This article was published in the September 2015 issue of Maximum PC. For more trusted reviews and feature stories, subscribe here.
Demystifying Processor Power Consumption
My recent column on AMD’s advanced voltage/frequency scaling confused some readers. It’s worth tackling this subject again, because power consumption is the most challenging problem for chip designers.
It’s also a challenge for users who struggle with thermal requirements when building custom systems. The root problem is that each new generation of chip-fabrication technology enables smaller transistors, so designers cram more of them on each chip. It’s great for processor performance, because we get more powerful CPU cores, more cores per chip, and more cache. That’s the bright side of Moore’s Law. The dark side is power consumption. Although today’s transistors are extremely power efficient, their wattage adds up when a chip has billions of them.
Most home users could afford to pay the slightly higher electric bills if their PCs consumed twice as much power. For data centers with thousands of rack servers, the higher bills would be more deadly. But heat dissipation—the corollary of power consumption—is the real killer.
Smaller transistors can lead to impressive designs, but power draw is important as well.
In the early 2000s, chip designers hit the “power wall.” No longer could they gain performance simply by cranking up the clock speed. Chips were getting so hot that they stopped working. So, designers found alternatives, such as spreading the software workload across multiple CPU cores. Other powersaving techniques are dynamic voltage/frequency scaling (DVFS) and advanced voltage/frequency scaling (AVFS). Both work on the principle of reducing the processor’s supply voltage and clock frequency when full speed isn’t needed. But the commonly used power equation I quoted (P=fV2) confused some folks. It says that power varies linearly with clock frequency and quadratically with voltage. For example, reducing the frequency by 50 percent also reduces power by half, but reducing the voltage by 50 percent reduces power by 75 percent. Voltage matters more than frequency because it’s a squared factor.
You can’t use this equation to calculate actual processor power, however. (For one thing, I deliberately omitted a capacitance factor to more clearly show the voltage/frequency relationship.) So, if your 1.2V processor runs at 3GHz, you can’t multiply 1.2 x 3.0 to find the wattage.

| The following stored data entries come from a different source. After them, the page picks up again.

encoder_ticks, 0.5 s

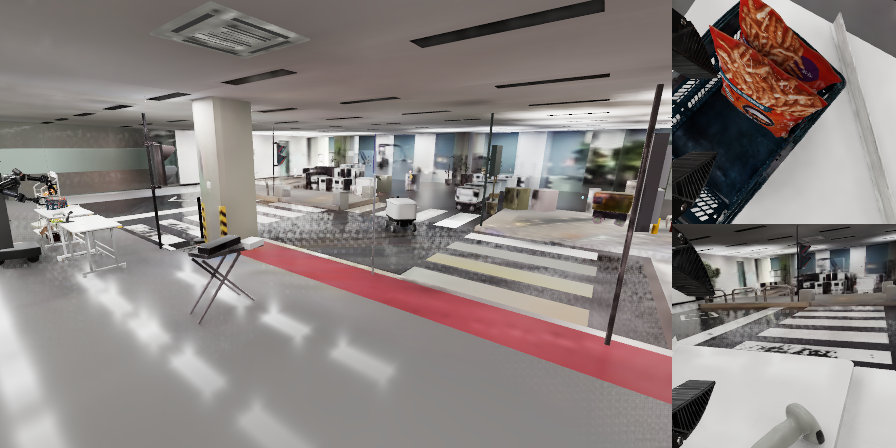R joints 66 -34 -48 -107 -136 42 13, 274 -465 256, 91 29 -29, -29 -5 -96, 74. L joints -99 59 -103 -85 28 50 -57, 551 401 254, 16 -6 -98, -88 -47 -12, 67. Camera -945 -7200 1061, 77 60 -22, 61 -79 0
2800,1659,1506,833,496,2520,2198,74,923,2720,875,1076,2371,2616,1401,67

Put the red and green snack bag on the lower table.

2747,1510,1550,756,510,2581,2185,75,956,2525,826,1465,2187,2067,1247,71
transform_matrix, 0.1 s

The simplified equation merely expresses the relative voltage/frequency relationship.
Also, the frequency factor doesn’t apply to other things. One reader joked that his desk lamp would burn 864,000 watts because it uses 60-cycle alternating current at 120 volts. Luckily, AC frequency isn’t the same as processor clock frequency, or we’d still be burning candles.
DVFS is getting more complicated as designers divide their chips into more power, voltage, and frequency domains. Instead of varying the entire chip’s voltage and frequency, individual sections are controllable. Some domains can vary their voltage; some can vary their frequency; some can vary both; and some can shut off their power altogether. One company (Sonics) recently announced a power-management subsystem that can do all this stuff for dozens or even hundreds of domains. The trick is to vary these factors on the fly without noticeably hurting performance.
“Dark silicon” is a popular industry buzz term. It means that more circuits in your processor will power down when they’re unneeded, spring to life when duty calls, and then go “dark” again to save power. It’s like switching off the lights in your home’s unoccupied rooms, except it happens automatically, many times per second—and if it’s done right, you won’t notice a thing.
Tom Halfhill was formerly a senior editor for Byte magazine and is now an analyst for Microprocessor Report.